In S1, member A is 1 byte, which is aligned by 1 byte by default, and the specified alignment parameter is 8. Among the two values, 1 and a are aligned by 1 byte. Member B is 4 bytes, the default value is 4-byte alignment. In this case, it is 4-byte alignment, so sizeof (S1) should be 8;
In S2, C is the same as a in S1. It is aligned by 1 byte, while D is a structure. It is 8 bytes. What is its alignment? For the structure, its default alignment is the largest of all its members using alignment parameters, and S1 is 4. therefore, member D is aligned in 4 bytes. the member e is 8 bytes, which is aligned by 8 bytes by default. It is the same as the specified one, so it is connected to the boundary of 8 bytes. At this time, 12 bytes are used, therefore, four bytes are added, and the member e is placed starting from 16th bytes. at this time, the length is 24 and can be divisible by 8 (member e is aligned by 8 bytes. in this way, a total of 24 bytes are used.
A B
Memory layout of S1: 11 **, 1111,
C s1.a s1. B d
Memory layout of S2: 1 ***, 11 ***, 1111, *** 11111111

There are three important points:
1. Each Member is aligned in its own way, and the length can be minimized.

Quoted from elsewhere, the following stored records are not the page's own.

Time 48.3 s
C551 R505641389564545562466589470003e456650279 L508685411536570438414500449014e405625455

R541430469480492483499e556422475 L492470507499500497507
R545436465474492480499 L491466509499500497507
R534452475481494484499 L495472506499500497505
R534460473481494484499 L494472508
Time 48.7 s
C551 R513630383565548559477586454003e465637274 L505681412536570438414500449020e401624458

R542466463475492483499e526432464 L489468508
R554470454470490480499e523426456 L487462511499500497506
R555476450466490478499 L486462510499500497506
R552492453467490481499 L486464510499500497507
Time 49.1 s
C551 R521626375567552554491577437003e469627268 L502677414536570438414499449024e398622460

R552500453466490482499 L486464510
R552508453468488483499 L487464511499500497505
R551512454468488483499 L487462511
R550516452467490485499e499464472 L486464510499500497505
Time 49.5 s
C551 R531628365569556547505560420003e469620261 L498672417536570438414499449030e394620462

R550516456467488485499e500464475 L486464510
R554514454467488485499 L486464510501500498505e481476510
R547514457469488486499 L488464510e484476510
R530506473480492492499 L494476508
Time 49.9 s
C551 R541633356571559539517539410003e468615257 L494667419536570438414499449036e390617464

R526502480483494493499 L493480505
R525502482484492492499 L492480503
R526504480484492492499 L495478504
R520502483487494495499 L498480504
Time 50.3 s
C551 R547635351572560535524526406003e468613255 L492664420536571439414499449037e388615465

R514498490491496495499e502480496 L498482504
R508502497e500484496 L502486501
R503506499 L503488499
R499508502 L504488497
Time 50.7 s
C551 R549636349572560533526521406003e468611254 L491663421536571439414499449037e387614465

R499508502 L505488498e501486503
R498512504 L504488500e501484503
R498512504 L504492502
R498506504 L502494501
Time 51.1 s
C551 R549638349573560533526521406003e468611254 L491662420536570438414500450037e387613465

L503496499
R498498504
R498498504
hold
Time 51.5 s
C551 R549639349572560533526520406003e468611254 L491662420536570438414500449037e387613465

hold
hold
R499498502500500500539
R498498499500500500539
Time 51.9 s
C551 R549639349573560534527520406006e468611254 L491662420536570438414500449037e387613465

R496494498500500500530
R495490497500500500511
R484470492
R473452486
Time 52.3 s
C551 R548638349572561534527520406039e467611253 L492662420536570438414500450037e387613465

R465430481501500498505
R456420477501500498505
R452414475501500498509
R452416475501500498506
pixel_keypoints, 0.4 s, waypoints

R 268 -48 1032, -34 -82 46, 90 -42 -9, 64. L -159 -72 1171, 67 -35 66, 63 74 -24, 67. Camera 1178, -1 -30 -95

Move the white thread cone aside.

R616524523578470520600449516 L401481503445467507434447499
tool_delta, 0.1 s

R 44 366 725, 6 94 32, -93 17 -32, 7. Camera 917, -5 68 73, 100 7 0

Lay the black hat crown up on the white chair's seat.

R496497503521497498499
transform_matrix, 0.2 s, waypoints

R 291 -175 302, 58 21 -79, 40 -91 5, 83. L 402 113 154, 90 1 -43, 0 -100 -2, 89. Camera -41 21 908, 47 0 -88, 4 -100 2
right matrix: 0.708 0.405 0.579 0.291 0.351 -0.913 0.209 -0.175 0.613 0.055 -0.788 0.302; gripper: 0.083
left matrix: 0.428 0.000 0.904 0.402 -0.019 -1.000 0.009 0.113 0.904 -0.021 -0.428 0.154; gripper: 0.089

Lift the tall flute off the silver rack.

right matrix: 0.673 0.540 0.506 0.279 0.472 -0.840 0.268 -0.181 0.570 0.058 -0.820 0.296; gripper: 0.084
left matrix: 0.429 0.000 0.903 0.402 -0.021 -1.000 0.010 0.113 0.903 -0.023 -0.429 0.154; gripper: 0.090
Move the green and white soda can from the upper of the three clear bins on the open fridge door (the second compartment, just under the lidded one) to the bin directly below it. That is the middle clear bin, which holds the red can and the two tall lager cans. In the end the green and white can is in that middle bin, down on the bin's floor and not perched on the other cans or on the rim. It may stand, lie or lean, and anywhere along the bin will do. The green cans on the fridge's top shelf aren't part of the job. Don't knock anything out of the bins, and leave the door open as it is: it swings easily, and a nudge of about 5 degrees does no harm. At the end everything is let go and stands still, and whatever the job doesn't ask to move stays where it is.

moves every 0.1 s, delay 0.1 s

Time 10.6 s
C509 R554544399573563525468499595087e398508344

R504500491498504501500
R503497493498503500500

2. The default alignment of complex types (such as structures) is the alignment of its longest member, so that the length can be minimized when the member is a complex type.
3. The alignment length must be an integer multiple of the largest alignment parameter in the member. This ensures that each item is bounded when processing arrays.

In addition, for arrays, such:
Char A [3]; in this way, its alignment is the same as writing three char, that is, it is still aligned by 1 byte.
If you write: typedef char array3 [3];
The alignment of array3 type is still aligned by 1 byte, rather than by its length.
Whatever the type, the alignment boundary must be 1, 2, 4, 8, 16, 32, 64.